Here's a girl (above) who's shocked by something unpleasant that she's just seen. The basic emotion is easy to read...what makes it noteworthy is that a secondary emotion seems seems to be overlayed on it. Taken all together she seems to be saying, "Oh, my God! My neighbor's been chopped up with an axe...and, er... doesn't my horrified expression look pretty?"
Man, you gotta feel sorry for women. They're what Norman Mailer called "prisoners of sex." They're doomed to be constant spectators on their own exterior lives. It's nice to be a guy, where you can tune out that self-awareness sometimes, and just relax.
How about this picture of a friend taken when she was a teenager? It's charming and doubly interesting when you realize that no man except Robert Pattinson would ever strike a pose like that. It's a girl thing. There's nothing wrong with that; actually I like the idea that girls have their own expressions. It's just interesting that expressions can be gender specific.
By the way, some girls have their own dialects too. In the late twenties and early thirties it was what we would call today, "Telephone Operator." Today it's "Valley Girl." Girls have their own textiles, color palettes, glasses, bottled water, cigarettes, recipes, candy, philosophy, books, cable channels, movies...even their own pencils and pens.....even their own science. It's a different culture.
It occurred to me that there are two kinds of faces in the world. In one kind (above) the elements are unified. All the features seem to fit with each other. You would expect a girl with eyes like the ones above to have a small mouth, and a girl with those kind of rounded cheeks to have a rounded nose. Everything harmonizes, as if the face were sculpted from a carefully made blueprint.
Young women in particular have faces like this.
The other type of face (above) is diversified. In this example the lips seem out of sync with the rest of the face. I picked a pretty extreme example just to prove a point. On most women the out of sync quality isn't this drastic, and doesn't detract at all.
Older people tend to be out of sync more than younger people. I guess that's because different parts of the face age in different ways. A face can be in sync in youth, and out of sync in middle age. Oddly enough, extreme old age tends to put the face back in sync again.
In the case of the woman above, whole facial masses are out of sync. The upper half of the face is broad and wide. The lower part is long and slender. She's still pretty. Every detail within the two masses is in sync, only the two large masses are off.
Here's (above) a woman with three major masses that are out of sync: the forehead and eyes are one mass, the cheeks and nose are another, and the mouth and chin are still another. Three separate design groups on one face! I kinda like it.
Here (above) we're back to a unified design again. What harmonizes this face is the repetition of rounded chevron shapes, not only in the details of the face, but in the shape of the jaw.
That's all I have to say about faces. I hope I haven't given the women on the site something to worry about.

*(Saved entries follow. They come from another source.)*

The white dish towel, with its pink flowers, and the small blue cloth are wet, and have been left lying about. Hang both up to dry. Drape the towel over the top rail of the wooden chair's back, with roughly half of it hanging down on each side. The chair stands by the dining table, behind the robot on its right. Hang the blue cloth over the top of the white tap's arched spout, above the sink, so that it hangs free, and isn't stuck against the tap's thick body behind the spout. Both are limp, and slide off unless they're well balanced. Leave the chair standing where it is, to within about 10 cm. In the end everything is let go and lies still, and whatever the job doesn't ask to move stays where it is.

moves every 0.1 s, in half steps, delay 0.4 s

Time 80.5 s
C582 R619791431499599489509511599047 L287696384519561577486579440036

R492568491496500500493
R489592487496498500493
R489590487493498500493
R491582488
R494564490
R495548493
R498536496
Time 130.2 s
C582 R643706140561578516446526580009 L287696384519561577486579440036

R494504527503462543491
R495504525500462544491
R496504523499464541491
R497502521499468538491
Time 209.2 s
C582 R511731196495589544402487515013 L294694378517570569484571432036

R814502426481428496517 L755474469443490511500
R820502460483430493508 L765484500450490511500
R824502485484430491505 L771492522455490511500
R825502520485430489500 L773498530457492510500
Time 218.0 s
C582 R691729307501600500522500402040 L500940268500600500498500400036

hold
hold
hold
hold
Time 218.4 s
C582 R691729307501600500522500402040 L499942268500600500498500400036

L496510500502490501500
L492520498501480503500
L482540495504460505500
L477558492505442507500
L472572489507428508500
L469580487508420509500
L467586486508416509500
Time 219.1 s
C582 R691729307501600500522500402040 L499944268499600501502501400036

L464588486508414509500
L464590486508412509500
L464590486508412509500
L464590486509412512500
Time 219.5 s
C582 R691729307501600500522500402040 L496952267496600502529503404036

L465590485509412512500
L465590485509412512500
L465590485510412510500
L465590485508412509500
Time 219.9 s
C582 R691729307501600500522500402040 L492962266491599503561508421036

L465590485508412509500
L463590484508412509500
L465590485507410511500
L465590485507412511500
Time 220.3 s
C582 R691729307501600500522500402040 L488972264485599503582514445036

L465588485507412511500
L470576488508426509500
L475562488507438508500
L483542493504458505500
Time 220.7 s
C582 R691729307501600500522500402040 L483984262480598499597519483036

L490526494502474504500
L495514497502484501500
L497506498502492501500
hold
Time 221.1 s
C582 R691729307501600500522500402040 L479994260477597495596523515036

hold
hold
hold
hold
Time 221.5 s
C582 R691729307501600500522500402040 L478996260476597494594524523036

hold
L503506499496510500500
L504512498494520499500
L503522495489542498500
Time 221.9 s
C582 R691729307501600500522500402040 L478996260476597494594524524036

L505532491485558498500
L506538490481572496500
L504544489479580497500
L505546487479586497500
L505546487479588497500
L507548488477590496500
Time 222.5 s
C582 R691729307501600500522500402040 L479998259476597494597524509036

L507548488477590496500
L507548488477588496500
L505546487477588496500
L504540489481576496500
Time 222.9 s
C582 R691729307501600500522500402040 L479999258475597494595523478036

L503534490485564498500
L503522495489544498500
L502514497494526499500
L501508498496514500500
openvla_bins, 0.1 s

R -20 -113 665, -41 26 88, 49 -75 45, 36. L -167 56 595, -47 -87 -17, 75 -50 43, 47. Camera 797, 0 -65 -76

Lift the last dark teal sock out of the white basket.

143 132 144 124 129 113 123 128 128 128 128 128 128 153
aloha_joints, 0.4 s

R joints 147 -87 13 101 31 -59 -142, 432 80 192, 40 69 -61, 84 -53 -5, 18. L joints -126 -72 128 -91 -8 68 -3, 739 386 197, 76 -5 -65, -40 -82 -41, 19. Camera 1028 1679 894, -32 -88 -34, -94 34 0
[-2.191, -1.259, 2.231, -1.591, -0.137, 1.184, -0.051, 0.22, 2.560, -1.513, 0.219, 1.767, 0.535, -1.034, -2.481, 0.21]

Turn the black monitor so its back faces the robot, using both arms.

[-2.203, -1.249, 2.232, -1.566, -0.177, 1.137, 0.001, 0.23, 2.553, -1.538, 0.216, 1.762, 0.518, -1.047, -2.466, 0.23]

Most people have out of sync faces after 25 or so...that's what gives them character. Look what it did for Jeanne Moreau (above).
I have nothing else to say about facial structure, but while searching for faces on the net I discovered the interesting pictures above and below, so I thought I'd pass them on.
What do you think of the picture of the two sisters above (click to enlarge)? I like it a lot. It's so happy, so full of good vibes. It brings back pleasant memories of family members I met when I was a kid.
Okay, this is gruesome. Sometime after this picture (above) was taken, this woman was shot in the face with a shotgun. After shooting her, her husband shot himself. Miraculously both survived, but the wife required a facial transplant, possibly the world's first.
Here she is before surgery (above, left), and after (above, right). I assume the swelling in the jaw'll go down when the face heals. If you cover the overly-broad part of the face, you can see that the middle is a big improvement. Maybe I'll donate my face to somebody before I kick the bucket. It won't mean much without the buck teeth, though.